Feasibility and Acute Safety Study of Radiofrequency Energy Delivery to the Vena Caval Wall Via an Inferior Vena Cava Filter in Swine

[+] Author and Article Information
Reza Seifabadi

Center for Interventional Oncology,
Radiology, and Imaging Sciences,
Clinical Center,
National Institutes of Health,
10 Center Drive,
Room 3N320, MSC 1182,
Bethesda, MD 20892
e-mail: reza.seifabadi@nih.gov

William F. Pritchard

Center for Interventional Oncology,
Radiology, and Imaging Sciences,
Clinical Center,
National Institutes of Health,
Bethesda, MD 20892
e-mail: william.pritchard@nih.gov

Shelby Leonard

Center for Interventional Oncology,
Radiology, and Imaging Sciences,
Clinical Center,
National Institutes of Health,
Bethesda, MD 20892
e-mail: shelby.leonard726@gmail.com

Ivane Bakhutashvili

Center for Interventional Oncology,
Radiology, and Imaging Sciences,
Clinical Center,
National Institutes of Health,
Bethesda, MD 20892
e-mail: ivane.bakhutashvili@nih.gov

David L. Woods

Center for Interventional Oncology,
Radiology, and Imaging Sciences,
Clinical Center,
National Institutes of Health,
Bethesda, MD 20892
e-mail: dlw38@cornell.edu

Juan A. Esparza-Trujillo

Center for Interventional Oncology,
Radiology, and Imaging Sciences,
Clinical Center,
National Institutes of Health,
Bethesda, MD 20892
e-mail: juan.esparza.trujillo@nih.gov

John W. Karanian

Center for Interventional Oncology,
Radiology, and Imaging Sciences,
Clinical Center,
National Institutes of Health,
Bethesda, MD 20892
e-mail: john.karanian@nih.gov

Bradford J. Wood

Center for Interventional Oncology,
Radiology, and Imaging Sciences,
Clinical Center,
National Institutes of Health,
Bethesda, MD 20892
e-mail: bwood@nih.gov

1Both the authors have contributed equally.

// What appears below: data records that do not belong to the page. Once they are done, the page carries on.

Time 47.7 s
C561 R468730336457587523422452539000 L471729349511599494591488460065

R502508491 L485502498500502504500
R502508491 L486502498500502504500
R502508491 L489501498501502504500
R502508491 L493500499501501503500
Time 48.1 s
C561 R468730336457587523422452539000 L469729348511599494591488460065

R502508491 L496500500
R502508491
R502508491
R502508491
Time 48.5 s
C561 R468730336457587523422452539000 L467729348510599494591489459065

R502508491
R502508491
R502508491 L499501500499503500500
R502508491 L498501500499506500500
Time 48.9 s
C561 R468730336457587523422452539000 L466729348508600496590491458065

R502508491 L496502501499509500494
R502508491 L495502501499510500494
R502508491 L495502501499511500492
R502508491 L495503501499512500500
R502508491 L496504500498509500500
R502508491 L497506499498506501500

Manuscript received January 24, 2019; final manuscript received May 6, 2019; published online June 12, 2019. Assoc. Editor: Douglas Dow.This material is declared a work of the U.S. Government and is not subject to copyright protection in the United States. Approved for public release; distribution is unlimited.

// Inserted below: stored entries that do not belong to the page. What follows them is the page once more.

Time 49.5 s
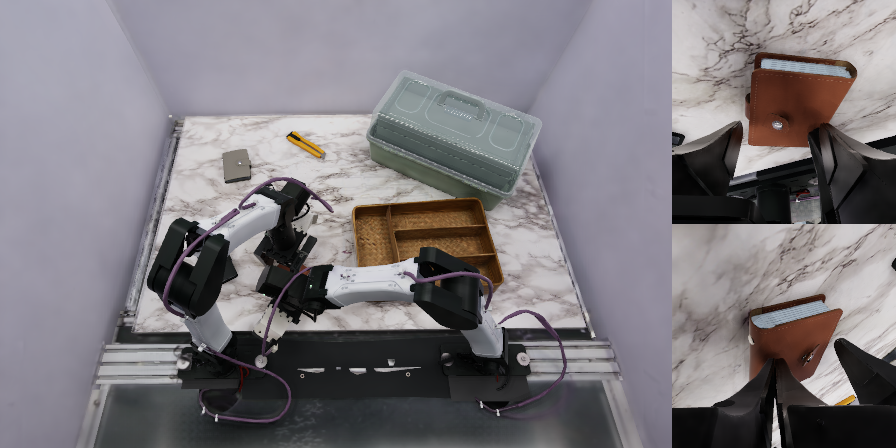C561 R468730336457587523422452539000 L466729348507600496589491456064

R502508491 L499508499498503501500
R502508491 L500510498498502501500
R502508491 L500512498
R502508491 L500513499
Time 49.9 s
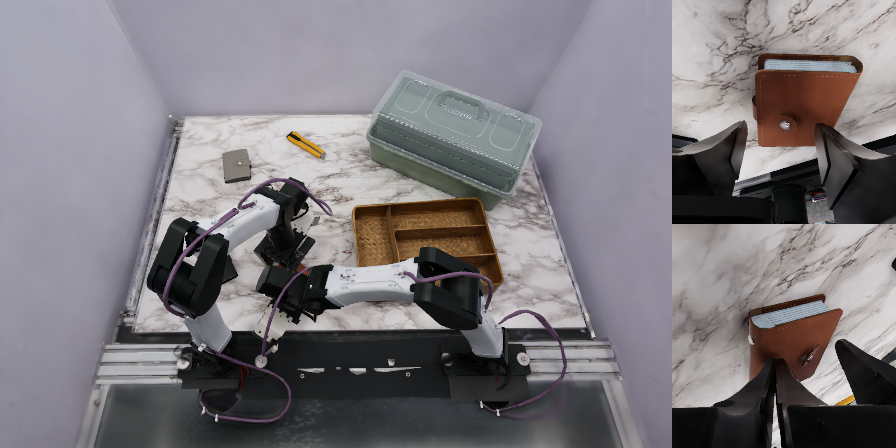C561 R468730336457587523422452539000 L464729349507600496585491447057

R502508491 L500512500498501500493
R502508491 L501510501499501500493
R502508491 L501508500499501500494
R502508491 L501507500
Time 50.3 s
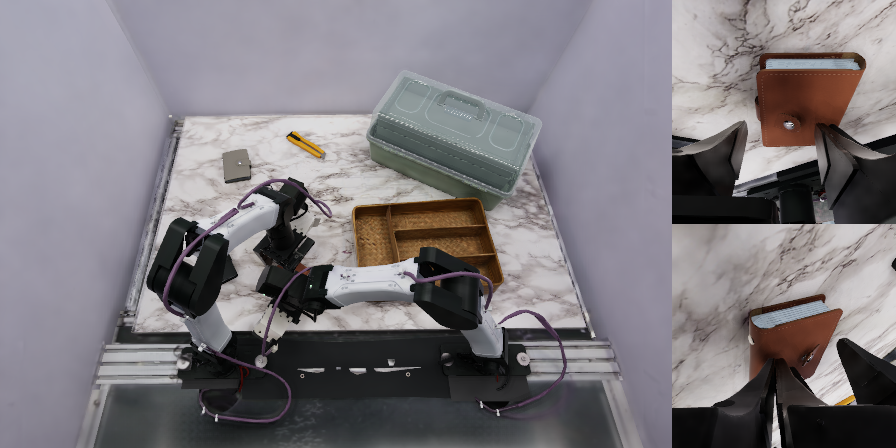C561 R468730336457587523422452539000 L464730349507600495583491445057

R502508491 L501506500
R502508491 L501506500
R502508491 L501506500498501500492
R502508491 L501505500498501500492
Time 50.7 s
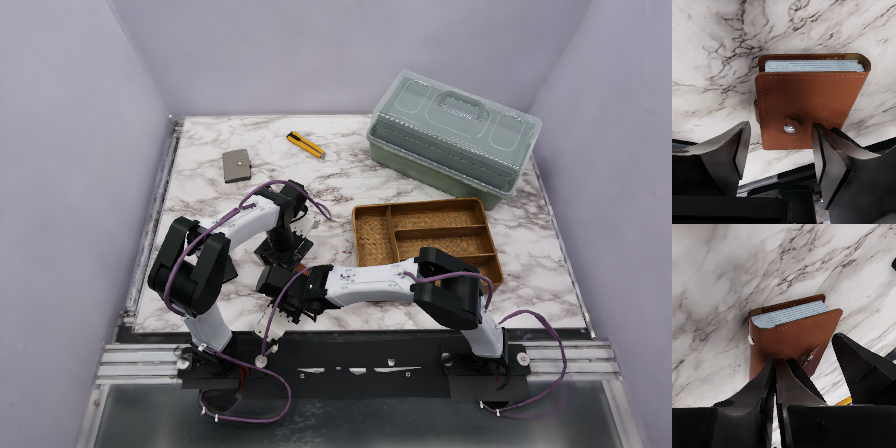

ASME J of Medical Diagnostics 2(3), 031005 (Jun 12, 2019) (7 pages) Paper No: JESMDT-19-1002; doi: 10.1115/1.4043901 History: Received January 24, 2019; Revised May 06, 2019

Retrievable inferior vena cava (IVC) filters are self-expanding metallic devices implanted in the IVC to prevent migration of thrombi from the deep veins of the legs and pelvis to the lungs. The risk of complications from the filters increases with duration of implantation, but retrieval may be difficult due to intimal hyperplasia around the components of the filter. In this study, the potential for delivery of radiofrequency (RF) energy to the IVC wall via the filter was investigated. IVC filters were deployed in four swine while attached to a snare connected to a 480 kHz RF generator. Energy ranging from 0 to 48 kJ was applied via the filter followed by resheathing and withdrawal of the filter while connected to a force measurement device. Resheathing forces for the zero-energy cohort and pooled data from the 6–24 kJ cohorts were 4.50 ± 0.70 N and 4.50 ± 0.75 N, respectively. Petechial hemorrhages and variable nonocclusive thrombi were noted in some cohorts including the zero-energy cohort, consistent with delivery and acute retrieval of an IVC filter. Histologically, the extent of RF-induced injury was subtle at 6 kJ with focal areas of homogenized collagen while the 12 kJ cohort showed segmental tissue charring with coagulation necrosis, which was more extensive for the 24 kJ cohort. The 48 kJ energy caused more extensive and nontarget organ damage. The study demonstrated feasibility of delivery of RF to the IVC wall via a deployed filter, supporting further study of the ability of local RF heating of the IVC wall to inhibit the neointimal hyperplasia or as an aid in retrieval.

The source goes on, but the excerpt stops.